The response was pretty quick, and started a flurry of other responses (sorry, you need to read it bottom to top if you want to see the whole thread, or skip to the bottom if you’re only interested in Levant’s reply):


The “Ayers is a terrorist” allegation isn’t new.  In 2008, it was raised as a way to smear then-Presidential hopeful Barack Obama.  Bill Ayers co-founded an anti-war group called the Weather Underground during his college years that did engage in some questionable activities, but Ayers himself was never convicted of a terrorist activity.  He had some arrests for misdemeanors during his anti-war activities in the late 1960s and early 1970s, but that is all.  Did he engage in illegal activity?  Possibly.  Decades ago.  In anti-war activism.  Possibly enabled or even encouraged by FBI agents provocateurs.  And certainly not in any way that makes him a danger to Canada today.  He’s no more questionable than someone who recently stood trial for inciting hatred — though acquitted — and is still very deliberately skirting that edge.

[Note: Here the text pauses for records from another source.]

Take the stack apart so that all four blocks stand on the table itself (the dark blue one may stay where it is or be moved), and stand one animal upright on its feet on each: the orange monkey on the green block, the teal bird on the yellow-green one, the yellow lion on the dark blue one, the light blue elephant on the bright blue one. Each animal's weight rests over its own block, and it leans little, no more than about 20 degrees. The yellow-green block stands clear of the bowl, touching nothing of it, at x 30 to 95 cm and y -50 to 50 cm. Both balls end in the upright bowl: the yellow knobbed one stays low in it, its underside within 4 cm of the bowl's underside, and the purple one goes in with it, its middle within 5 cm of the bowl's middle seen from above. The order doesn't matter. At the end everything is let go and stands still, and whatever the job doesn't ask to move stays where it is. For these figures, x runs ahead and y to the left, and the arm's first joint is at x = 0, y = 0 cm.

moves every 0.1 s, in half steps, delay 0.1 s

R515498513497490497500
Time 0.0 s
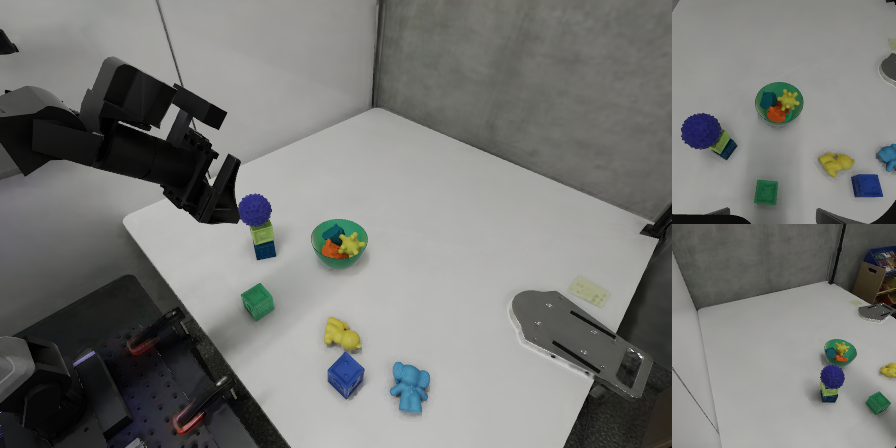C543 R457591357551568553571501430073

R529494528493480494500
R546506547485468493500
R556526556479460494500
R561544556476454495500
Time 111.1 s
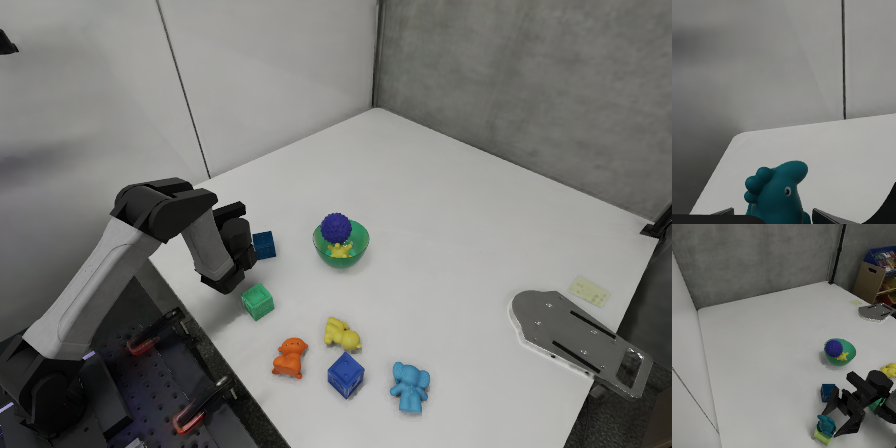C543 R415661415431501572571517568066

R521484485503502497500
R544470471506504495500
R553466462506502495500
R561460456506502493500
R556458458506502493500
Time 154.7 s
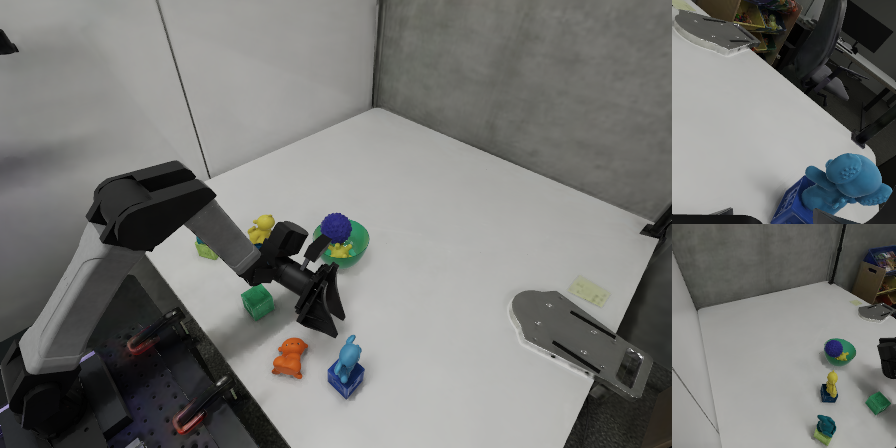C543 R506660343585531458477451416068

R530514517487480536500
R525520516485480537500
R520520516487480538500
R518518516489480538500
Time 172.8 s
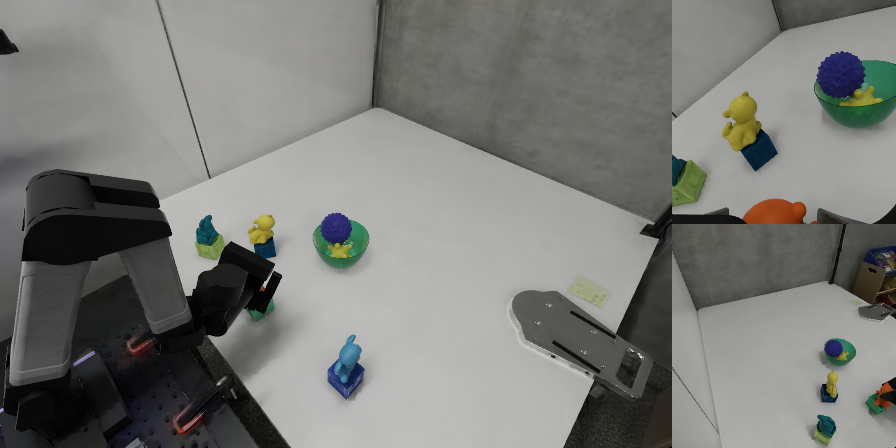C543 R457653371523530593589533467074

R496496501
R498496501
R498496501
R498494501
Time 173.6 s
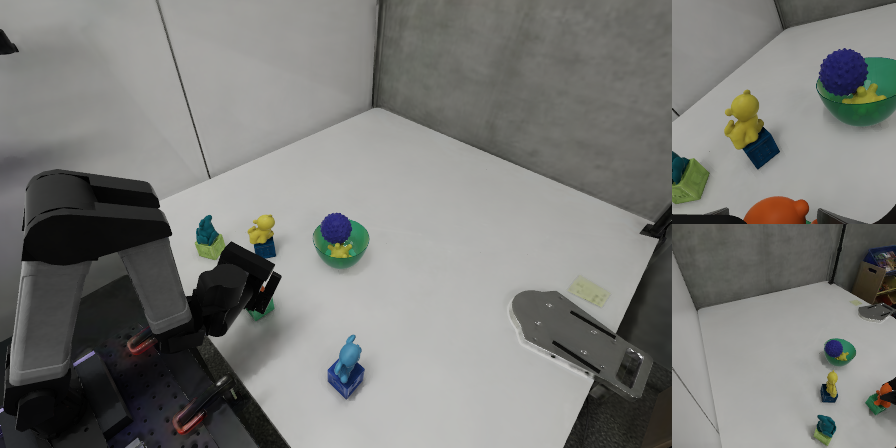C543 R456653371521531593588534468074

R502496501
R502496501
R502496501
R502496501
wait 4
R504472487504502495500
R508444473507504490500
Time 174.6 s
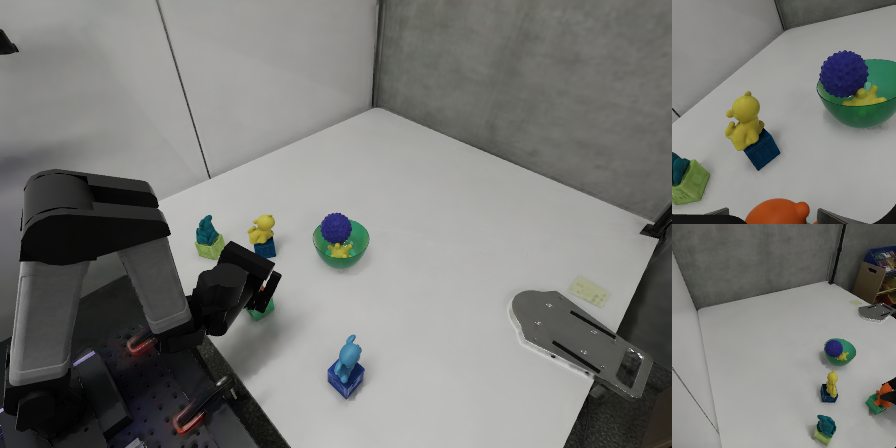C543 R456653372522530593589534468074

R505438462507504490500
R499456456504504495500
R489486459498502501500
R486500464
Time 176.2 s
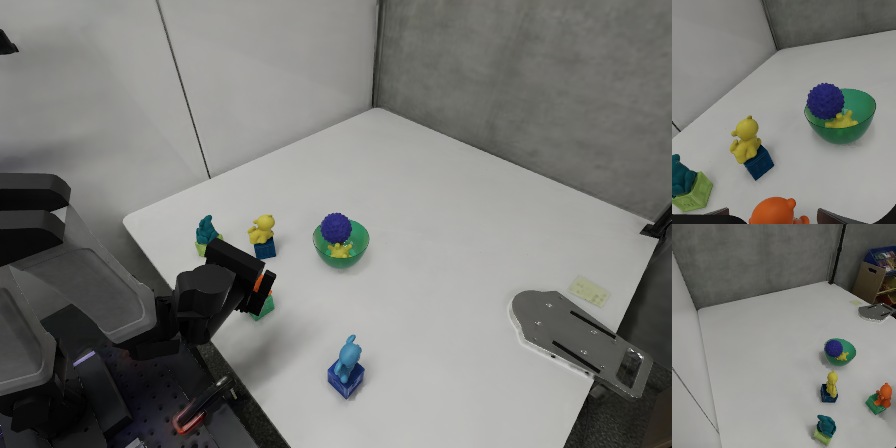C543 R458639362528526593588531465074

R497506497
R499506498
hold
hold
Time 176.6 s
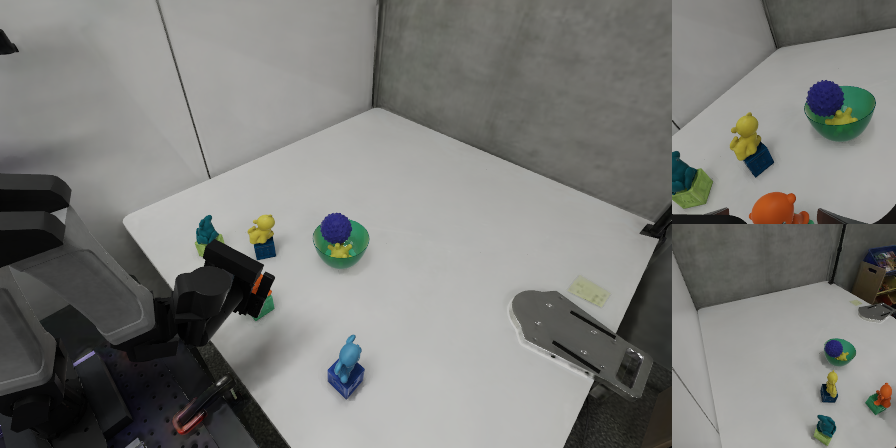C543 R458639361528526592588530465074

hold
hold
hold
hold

So the argument works if you skip the nuance.  But SunTV is quickly building a reputation for overlooking nuances of a story in order to make wide sweeping judgments and broad-brush assumptions.  And Levant is proving to be no exception, such as Wednesday night’s speculation along with Kathy Shaidle about who would win a human rights complaint between a Muslim and a gay man… as though the actual action at the heart of such a complaint would be irrelevant (the Five Feet of Fury blogger glibly stated that obviously it would be the Muslim because gay men don’t know how to build bombs — I don’t have an exact quote here, but am paraphrasing as accurately as I can from memory).

Is Levant a showman? Yes.  A Glenn Beck clone?  Somewhat, and if he keeps bashing environmentalism as a lead-in to commercial sponsors who hype the environmentally-friendly virtues of their products, his show might go the same direction, albeit for a different reason.  But a champion for all free speech?

It’s all in how you spin it, I guess.